The UK public sector borrowed £87.7bn last financial year, a full £2.5bn less than the Office for Budget Responsibility expected at the time of the last Budget. Income tax revenues are growing again, which is a good thing, as it suggests that we can expect some sort of pick-up in average earnings growth in the near term. This will all come as very happy news to the Treasury as we head towards the next Budget announcement on 8th July.
National house price growth was 8.5% year-on-year in Q1, still far faster than income growth. And the number of houses built in England over the last year increased to 97k, up from 90k in the previous financial year. Also, there’s little sign that the Bank of England’s will have to step in to rein-in risky mortgage borrowing. In brief, it’s business as usual in the short-term for the UK housing market, even if the longer term housing challenges have not gone away.
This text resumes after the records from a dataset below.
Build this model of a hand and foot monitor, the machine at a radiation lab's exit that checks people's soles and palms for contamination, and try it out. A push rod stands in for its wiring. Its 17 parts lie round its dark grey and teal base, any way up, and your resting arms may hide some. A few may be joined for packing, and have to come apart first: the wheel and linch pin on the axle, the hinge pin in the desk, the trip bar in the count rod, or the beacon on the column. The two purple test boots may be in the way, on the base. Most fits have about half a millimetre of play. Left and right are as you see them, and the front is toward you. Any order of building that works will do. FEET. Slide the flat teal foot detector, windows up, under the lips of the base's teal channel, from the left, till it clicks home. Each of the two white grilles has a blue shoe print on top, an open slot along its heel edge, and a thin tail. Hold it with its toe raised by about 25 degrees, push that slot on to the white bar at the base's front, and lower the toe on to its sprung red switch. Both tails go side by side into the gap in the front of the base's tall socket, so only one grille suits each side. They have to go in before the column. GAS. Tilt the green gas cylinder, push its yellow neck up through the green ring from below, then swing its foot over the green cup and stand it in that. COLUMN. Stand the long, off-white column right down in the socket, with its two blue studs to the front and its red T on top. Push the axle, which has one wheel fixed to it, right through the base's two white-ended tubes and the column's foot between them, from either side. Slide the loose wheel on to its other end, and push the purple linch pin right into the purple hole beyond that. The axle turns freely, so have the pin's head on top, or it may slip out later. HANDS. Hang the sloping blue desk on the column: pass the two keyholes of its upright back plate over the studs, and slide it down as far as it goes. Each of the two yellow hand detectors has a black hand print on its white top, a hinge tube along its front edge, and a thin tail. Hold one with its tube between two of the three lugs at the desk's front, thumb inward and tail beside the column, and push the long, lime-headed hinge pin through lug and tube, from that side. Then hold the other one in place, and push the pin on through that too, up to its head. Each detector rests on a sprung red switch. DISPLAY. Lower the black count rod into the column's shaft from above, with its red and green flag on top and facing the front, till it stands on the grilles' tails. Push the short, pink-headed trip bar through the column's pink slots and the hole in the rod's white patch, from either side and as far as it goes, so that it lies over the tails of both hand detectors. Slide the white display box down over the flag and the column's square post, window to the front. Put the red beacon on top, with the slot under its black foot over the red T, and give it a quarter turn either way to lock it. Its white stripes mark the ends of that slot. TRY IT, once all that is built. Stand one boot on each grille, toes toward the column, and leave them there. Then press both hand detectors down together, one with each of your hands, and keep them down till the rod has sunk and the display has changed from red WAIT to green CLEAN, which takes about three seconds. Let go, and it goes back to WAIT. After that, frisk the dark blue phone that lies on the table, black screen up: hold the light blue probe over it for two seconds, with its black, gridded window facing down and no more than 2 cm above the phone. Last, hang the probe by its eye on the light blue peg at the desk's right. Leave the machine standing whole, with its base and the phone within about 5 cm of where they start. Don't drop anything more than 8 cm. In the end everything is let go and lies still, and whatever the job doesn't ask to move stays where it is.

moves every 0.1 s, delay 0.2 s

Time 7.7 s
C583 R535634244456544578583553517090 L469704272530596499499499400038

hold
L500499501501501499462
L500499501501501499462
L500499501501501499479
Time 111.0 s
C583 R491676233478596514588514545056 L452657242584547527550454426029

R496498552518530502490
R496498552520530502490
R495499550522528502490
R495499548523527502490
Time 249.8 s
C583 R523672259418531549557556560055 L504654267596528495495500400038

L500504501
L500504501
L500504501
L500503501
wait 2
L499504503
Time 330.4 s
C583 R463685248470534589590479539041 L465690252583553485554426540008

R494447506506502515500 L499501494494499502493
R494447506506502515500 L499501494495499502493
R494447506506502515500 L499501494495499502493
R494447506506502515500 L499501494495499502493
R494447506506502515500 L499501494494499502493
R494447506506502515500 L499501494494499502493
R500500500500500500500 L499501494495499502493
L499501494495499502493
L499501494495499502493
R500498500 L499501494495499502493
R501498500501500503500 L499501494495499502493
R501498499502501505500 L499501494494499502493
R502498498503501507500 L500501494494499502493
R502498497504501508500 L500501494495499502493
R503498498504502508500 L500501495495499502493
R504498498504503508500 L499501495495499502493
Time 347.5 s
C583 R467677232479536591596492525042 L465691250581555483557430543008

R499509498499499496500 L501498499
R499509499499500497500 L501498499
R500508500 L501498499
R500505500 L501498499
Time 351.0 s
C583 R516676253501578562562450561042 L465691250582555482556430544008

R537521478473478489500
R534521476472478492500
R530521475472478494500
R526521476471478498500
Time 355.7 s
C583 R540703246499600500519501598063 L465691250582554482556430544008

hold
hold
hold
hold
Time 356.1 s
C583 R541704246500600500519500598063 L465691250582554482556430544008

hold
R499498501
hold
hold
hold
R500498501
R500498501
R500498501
Save all your kisses for me
We already knew that the typical worker’s weekly pay rose 0.1% in 2014. Last week, ONS explained why people who had held the same job for over a year saw pay rise 4.1%. People starting jobs are younger and less skilled than those leaving them. Employees staying in a job tend to benefit from rises during the year. And the bargaining power of some people looking for work is limited by the fact that they are unemployed. So, while the difference between stickers and twisters is large, it’s perfectly normal.
Rise Like a Phoenix
Eurozone annual inflation was 0% in April, up from -0.1% in March. So the single currency region has escaped from the lake of deflation, even if it’s not quite reached the familiar shore of inflation either. Although the slow journey out of deflation echoes the relative improvement in general economic activity across the eurozone, the main cause lies more with the weakening downward pull of falling energy prices. So it’s best to keep a sense of perspective. The European Central Bank aims to keep annual price rises near to but below 2%. That’s a long way away. Don’t expect a let-up in its bond-buying programme soon.
Although business activity in eurozone slowed a little in May, firms want to increase staff. The eurozone composite Purchasing Managers’ Index slipped to 53.4 in May, from the slightly higher 53.9 in April, still nicely above the neutral 50-mark. The region’s makers are reporting stronger business, while the services sector slowed. But the most welcome news was that firms are hiring staff at the fastest pace in three years. What’s often overlooked is that while productivity is important, what really matters in the short-term, especially for the eurozone, is jobs dear boy, jobs.
Hold me now
The last time the Fed raised interest rates George W Bush was a first term President and Greece was winning Europe’s football championship. Neither of these is likely to happen again and we’ll wait a while yet before the Fed hikes. The minutes of its April meeting showed members concerned about the recent weakening performance. They put that down mainly to one-off factors but niggles remained that something more troubling is at work. With inflation still quiescent markets believe rates will remain on hold until December.